梅雨が明けた途端、尋常ではない最高気温に覆われている日本列島。そのような環境下にあっても、引き続き設計事務所へ足しげく訪問させて頂いております。今回も設計士とお話させて頂いた内容をお伝えします。
多くの飲食店の内装は機能性廉価志向が進む

飲食店の内装は、設計士が施主指定のデザイン事務所や施主から委任されて内装をコーディネートする事業者様と協業しながら進めていくケースが散見されます。その一方で、全国的に多くのチェーン店を有するような、客単価が比較的安価な飲食事業者は、店舗内装に多くのコストを掛けずに機能性を重視する傾向。採用する建材や内装材も規格化が進められており、新たな建材や内装材をスペックインする事は容易ではありません。ただ、そうは言っても、飲食事業者はこれまでにない機能性や意匠性、特長のある建材について情報のアンテナを張っているのは事実です。
高級建材を積極的に採用する飲食店

飲食店の中には、機能性だけでなく、意匠性の高い建材を多く採用したいと考える事業者も見られます。全国展開している大手高級焼肉店では、意匠性の高いガラス建材を積極的に採用しています。その多くが特注品であったり、他の建築用途では中々採用出来ないような高額なガラス建材を採用しています。「多くのお金を払って来店されるお客様に対して、美味しい食事と快適な空間で寛いで貰いたい」という施主の意向が大きな要因ですが、それだけでなく、実用性も計算された上での建材選定です。

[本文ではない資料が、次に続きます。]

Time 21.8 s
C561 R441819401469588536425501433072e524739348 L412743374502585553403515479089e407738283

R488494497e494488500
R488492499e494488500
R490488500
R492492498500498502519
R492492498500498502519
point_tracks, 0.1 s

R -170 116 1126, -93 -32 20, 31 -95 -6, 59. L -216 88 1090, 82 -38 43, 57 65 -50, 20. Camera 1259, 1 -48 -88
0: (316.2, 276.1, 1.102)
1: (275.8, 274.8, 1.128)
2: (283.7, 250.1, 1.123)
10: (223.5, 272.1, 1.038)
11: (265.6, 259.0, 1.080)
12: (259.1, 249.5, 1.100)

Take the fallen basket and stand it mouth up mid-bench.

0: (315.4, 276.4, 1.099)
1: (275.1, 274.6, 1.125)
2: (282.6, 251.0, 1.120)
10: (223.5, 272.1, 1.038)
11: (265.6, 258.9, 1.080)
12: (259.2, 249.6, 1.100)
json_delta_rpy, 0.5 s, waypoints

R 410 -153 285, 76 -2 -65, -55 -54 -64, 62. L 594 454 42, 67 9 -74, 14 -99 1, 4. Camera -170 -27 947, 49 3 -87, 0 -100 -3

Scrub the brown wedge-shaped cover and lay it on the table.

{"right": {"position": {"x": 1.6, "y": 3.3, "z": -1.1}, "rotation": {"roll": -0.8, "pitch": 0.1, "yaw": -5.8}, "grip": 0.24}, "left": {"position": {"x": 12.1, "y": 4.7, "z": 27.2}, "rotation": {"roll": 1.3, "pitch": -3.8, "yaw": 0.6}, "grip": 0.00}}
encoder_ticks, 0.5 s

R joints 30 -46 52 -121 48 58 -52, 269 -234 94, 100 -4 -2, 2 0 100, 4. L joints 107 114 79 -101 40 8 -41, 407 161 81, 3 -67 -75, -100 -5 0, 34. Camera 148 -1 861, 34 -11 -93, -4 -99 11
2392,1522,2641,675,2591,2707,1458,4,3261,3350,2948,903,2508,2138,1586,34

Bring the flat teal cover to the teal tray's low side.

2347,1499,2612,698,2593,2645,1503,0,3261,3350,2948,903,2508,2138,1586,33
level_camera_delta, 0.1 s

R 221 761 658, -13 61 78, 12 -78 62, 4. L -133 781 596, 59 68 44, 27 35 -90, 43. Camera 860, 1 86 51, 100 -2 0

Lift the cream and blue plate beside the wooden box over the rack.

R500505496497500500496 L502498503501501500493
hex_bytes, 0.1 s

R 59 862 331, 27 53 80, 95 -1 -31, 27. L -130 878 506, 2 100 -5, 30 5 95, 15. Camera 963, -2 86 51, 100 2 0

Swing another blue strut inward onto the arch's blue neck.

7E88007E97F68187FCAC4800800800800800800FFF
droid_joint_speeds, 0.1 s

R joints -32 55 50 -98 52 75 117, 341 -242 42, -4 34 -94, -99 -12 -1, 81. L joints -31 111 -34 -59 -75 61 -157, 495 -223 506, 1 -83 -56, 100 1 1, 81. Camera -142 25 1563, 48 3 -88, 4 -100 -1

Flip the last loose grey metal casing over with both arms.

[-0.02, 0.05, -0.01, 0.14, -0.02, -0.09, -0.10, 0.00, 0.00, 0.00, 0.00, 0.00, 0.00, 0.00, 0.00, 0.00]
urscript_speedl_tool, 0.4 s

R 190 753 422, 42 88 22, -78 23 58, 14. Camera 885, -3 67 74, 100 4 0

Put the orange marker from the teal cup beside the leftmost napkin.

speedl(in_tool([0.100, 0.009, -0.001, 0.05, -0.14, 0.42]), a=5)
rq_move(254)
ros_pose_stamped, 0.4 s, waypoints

焼肉店では換気設備で排煙していますが、どうしても空気中の油分が多くなり、店舗内装を徐々に汚していきます。壁紙や木板は油分を吸着してしまい、油汚れが拭き取れません。そこで、洗剤で拭き取るだけで汚れが落としやすい「ガラスパーテーション」や「ガラス製の内装材」を多く採用する理由にもなっています。
客層によってはタイル内装にする飲食店も

高級な飲食店舗でも、商圏によっては客層も大きく異なり、ガラス製の内装材では都合が悪い飲食店もあります。都内で言えば、赤坂や銀座といった商圏の客層は食事を中心に楽しみながらアルコールを嗜む傾向にあり、それほど多くのアルコールを摂らないそうです。しかし、そうでない商圏では、高級なガラス建材を積極的に採用出来ない理由が出てきます。新宿や歌舞伎町といった繁華街的な商圏ではアルコールと店員の接客を中心に楽しみ、泥酔するお客様も多く居て、高価なガラス建材は破損される危険性があります。過失だとしても、ガラス建材は破損しやすく、修復も困難です。お客様の怪我にもなりかねないので、大理石調の強度が高いタイル内装材を採用せざるを得ない、とのお話を伺いました。確かにタイルであれば、故意でなければ簡単に破損せず、客層に合わせて内装材を選定する工夫を垣間見る機会となりました。